I'm not saying this makes sense, but ...

--
kg

Jeffrey Goldberg

unread,

Jun 8, 2012, 12:46:50 PM6/8/12

to

On 12-06-08 10:21 AM, kg wrote:
> Jeffrey Goldberg <jeffre...@goldmark.org> wrote:
>> I am talking about
>> implementation errors, but they can be my own (for example, expecting a
>> different padding scheme then the one used to encrypt the data). I'm
>> just talking about cautious programming and not something that is more
>> directly part of the security of the scheme.
>
> Such mistakes could give the adversary unexpected oracles.

Yep. That's why I said "directly". I do want to avoid such mistakes.

>

> Sometimes, you can design defensively by including information about the
> cryptosystem in use when doing key derivation (this is fairly cheap). If
> you mess up and encrypt with one system (say CBC + HMAC) and decrypt
> with something else (CTR + HMAC), the keys you use won't match and the
> ciphertext will be rejected.

That's interesting. But I'd like to keep things nice and modular. I'm
not sure that I want to build something like that into key derivation.

It the moment I'm trying to work out a format that is roughly

header || ciphertext || authenticated-plaintext || tag

The header will contain

fixed-label || version || length-of-cdata || length-of-adata ||
length-of-tag

The ciphertext includes its IV.

Each distinct version will have specifications of algorithms, modes, key
sizes, etc for the cdata and MAC. The version will just be a number, but
it will allow us to roll out modifications and alternatives as needed.

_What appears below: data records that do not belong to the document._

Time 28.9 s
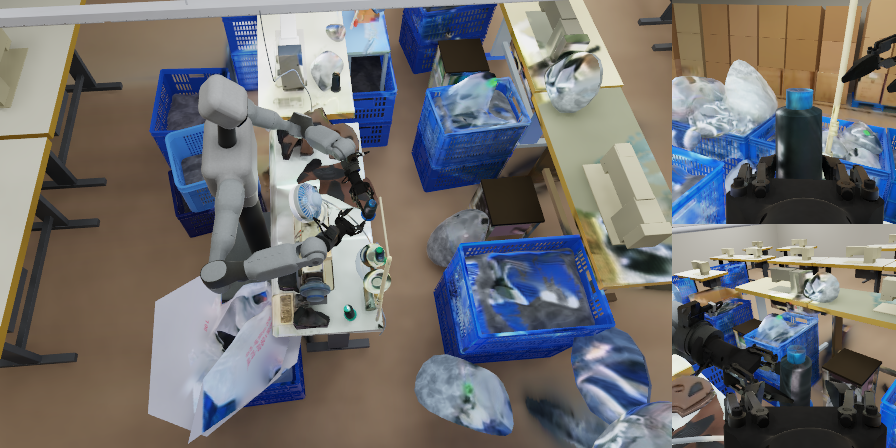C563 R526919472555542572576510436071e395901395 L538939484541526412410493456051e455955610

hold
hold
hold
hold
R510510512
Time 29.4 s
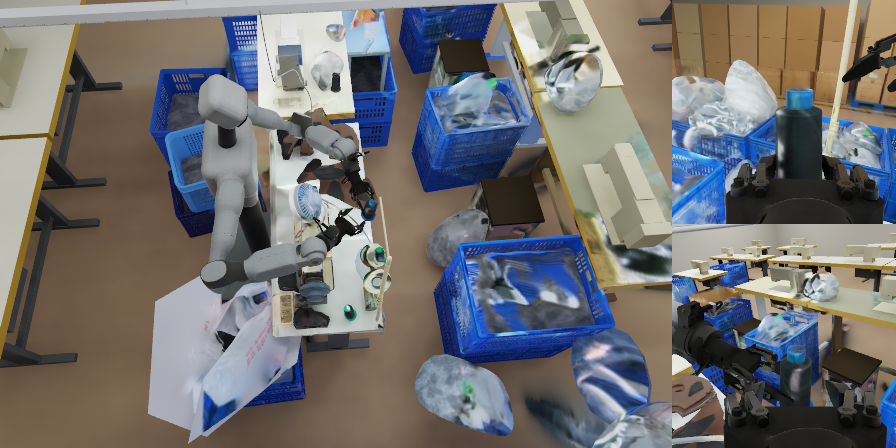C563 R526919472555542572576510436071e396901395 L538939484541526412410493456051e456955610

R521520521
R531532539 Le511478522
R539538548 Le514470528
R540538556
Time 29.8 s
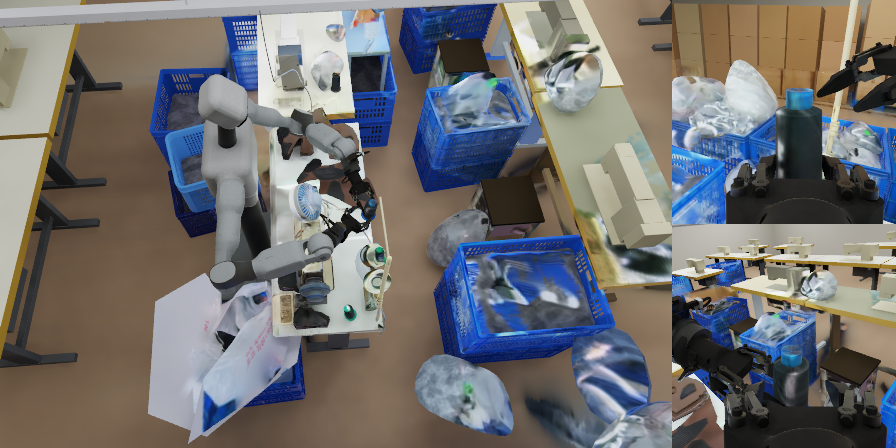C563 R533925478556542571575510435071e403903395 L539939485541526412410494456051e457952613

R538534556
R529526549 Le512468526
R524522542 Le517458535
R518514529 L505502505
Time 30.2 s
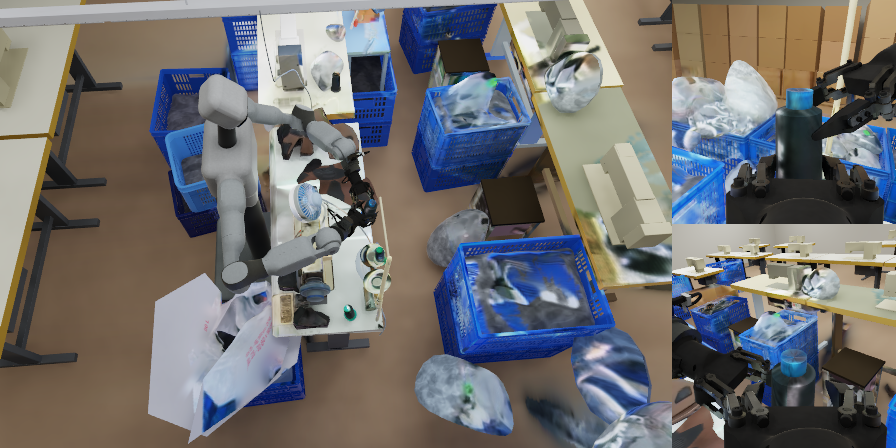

the tag will be the (truncated) MAC(K_m, cdata || adata).

Given the libraries we are more or less stuck with (along with a public
commitment we made to move to 256-bit AES keys), the details for the
version look like

Encryption/Decryption

alg AES
block: 16 bytes
mode CBC
padding PKCS7
keysize: 256bits

MAC

HMAC-SHA256
K_e will be some 256-bit hash of a 128-bit random key (I need to
research this more)
Truncated to 16 bytes

These will all be stored in a MySQL database, indexed with a UUID (an
arbitrary unique ID). The adata may contain a copy of that UUID.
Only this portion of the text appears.